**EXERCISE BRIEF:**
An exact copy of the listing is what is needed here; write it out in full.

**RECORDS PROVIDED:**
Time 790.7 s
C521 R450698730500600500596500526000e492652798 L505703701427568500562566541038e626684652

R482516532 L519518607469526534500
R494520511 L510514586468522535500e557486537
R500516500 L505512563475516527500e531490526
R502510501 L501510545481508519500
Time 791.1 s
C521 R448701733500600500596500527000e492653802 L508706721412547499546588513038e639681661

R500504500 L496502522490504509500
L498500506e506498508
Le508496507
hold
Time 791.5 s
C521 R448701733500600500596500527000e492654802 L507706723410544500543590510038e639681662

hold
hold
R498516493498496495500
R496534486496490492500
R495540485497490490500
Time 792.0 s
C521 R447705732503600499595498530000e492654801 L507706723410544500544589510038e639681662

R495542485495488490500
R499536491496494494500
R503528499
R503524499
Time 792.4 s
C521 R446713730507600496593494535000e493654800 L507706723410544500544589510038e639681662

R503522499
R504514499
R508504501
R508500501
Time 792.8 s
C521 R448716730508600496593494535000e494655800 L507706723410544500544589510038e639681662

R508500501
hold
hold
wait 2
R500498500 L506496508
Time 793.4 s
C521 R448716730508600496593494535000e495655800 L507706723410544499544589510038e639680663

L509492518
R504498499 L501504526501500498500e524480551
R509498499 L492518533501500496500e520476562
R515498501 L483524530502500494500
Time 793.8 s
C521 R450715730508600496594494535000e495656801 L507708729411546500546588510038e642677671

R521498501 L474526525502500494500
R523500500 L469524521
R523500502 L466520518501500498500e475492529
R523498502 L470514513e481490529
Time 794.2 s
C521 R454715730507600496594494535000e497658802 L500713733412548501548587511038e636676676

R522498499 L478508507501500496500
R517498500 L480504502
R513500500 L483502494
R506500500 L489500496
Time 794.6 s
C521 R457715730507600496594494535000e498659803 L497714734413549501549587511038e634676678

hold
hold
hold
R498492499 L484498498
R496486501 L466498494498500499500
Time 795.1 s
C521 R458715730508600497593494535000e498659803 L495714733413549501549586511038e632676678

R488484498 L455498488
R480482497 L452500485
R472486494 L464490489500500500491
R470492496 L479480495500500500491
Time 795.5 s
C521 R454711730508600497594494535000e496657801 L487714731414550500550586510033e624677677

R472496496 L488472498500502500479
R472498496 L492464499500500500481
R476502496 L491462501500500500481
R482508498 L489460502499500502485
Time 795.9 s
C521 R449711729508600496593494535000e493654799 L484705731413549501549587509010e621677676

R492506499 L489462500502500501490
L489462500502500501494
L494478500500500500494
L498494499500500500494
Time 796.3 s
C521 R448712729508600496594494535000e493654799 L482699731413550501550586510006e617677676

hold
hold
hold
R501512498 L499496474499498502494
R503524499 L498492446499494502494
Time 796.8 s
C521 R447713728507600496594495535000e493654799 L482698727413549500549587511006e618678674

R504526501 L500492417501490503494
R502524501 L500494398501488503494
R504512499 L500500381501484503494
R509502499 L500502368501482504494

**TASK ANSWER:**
Time 790.7 s
C521 R450698730500600500596500526000e492652798 L505703701427568500562566541038e626684652

R482516532 L519518607469526534500
R494520511 L510514586468522535500e557486537
R500516500 L505512563475516527500e531490526
R502510501 L501510545481508519500
Time 791.1 s
C521 R448701733500600500596500527000e492653802 L508706721412547499546588513038e639681661

R500504500 L496502522490504509500
L498500506e506498508
Le508496507
hold
Time 791.5 s
C521 R448701733500600500596500527000e492654802 L507706723410544500543590510038e639681662

hold
hold
R498516493498496495500
R496534486496490492500
R495540485497490490500
Time 792.0 s
C521 R447705732503600499595498530000e492654801 L507706723410544500544589510038e639681662

R495542485495488490500
R499536491496494494500
R503528499
R503524499
Time 792.4 s
C521 R446713730507600496593494535000e493654800 L507706723410544500544589510038e639681662

R503522499
R504514499
R508504501
R508500501
Time 792.8 s
C521 R448716730508600496593494535000e494655800 L507706723410544500544589510038e639681662

R508500501
hold
hold
wait 2
R500498500 L506496508
Time 793.4 s
C521 R448716730508600496593494535000e495655800 L507706723410544499544589510038e639680663

L509492518
R504498499 L501504526501500498500e524480551
R509498499 L492518533501500496500e520476562
R515498501 L483524530502500494500
Time 793.8 s
C521 R450715730508600496594494535000e495656801 L507708729411546500546588510038e642677671

R521498501 L474526525502500494500
R523500500 L469524521
R523500502 L466520518501500498500e475492529
R523498502 L470514513e481490529
Time 794.2 s
C521 R454715730507600496594494535000e497658802 L500713733412548501548587511038e636676676

R522498499 L478508507501500496500
R517498500 L480504502
R513500500 L483502494
R506500500 L489500496
Time 794.6 s
C521 R457715730507600496594494535000e498659803 L497714734413549501549587511038e634676678

hold
hold
hold
R498492499 L484498498
R496486501 L466498494498500499500
Time 795.1 s
C521 R458715730508600497593494535000e498659803 L495714733413549501549586511038e632676678

R488484498 L455498488
R480482497 L452500485
R472486494 L464490489500500500491
R470492496 L479480495500500500491
Time 795.5 s
C521 R454711730508600497594494535000e496657801 L487714731414550500550586510033e624677677

R472496496 L488472498500502500479
R472498496 L492464499500500500481
R476502496 L491462501500500500481
R482508498 L489460502499500502485
Time 795.9 s
C521 R449711729508600496593494535000e493654799 L484705731413549501549587509010e621677676

R492506499 L489462500502500501490
L489462500502500501494
L494478500500500500494
L498494499500500500494
Time 796.3 s
C521 R448712729508600496594494535000e493654799 L482699731413550501550586510006e617677676

hold
hold
hold
R501512498 L499496474499498502494
R503524499 L498492446499494502494
Time 796.8 s
C521 R447713728507600496594495535000e493654799 L482698727413549500549587511006e618678674

R504526501 L500492417501490503494
R502524501 L500494398501488503494
R504512499 L500500381501484503494
R509502499 L500502368501482504494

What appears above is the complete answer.